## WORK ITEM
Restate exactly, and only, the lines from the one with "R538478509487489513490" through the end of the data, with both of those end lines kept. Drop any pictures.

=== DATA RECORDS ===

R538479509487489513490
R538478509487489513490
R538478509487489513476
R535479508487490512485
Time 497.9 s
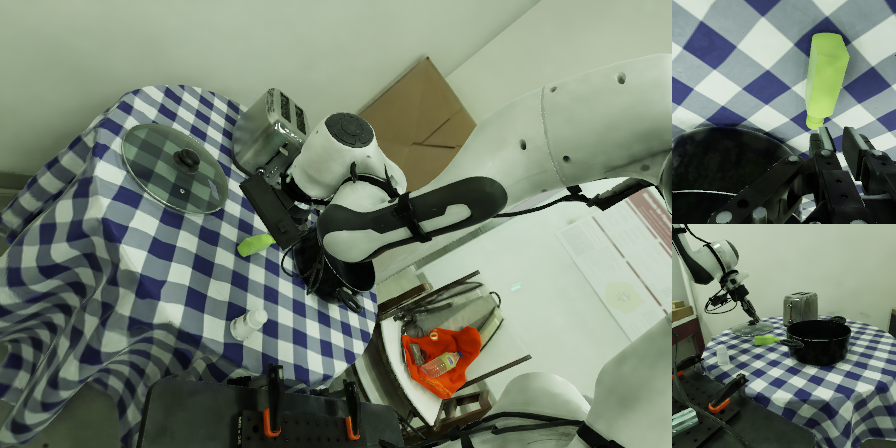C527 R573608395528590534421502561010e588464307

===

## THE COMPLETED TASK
R538478509487489513490
R538478509487489513476
R535479508487490512485
Time 497.9 s
C527 R573608395528590534421502561010e588464307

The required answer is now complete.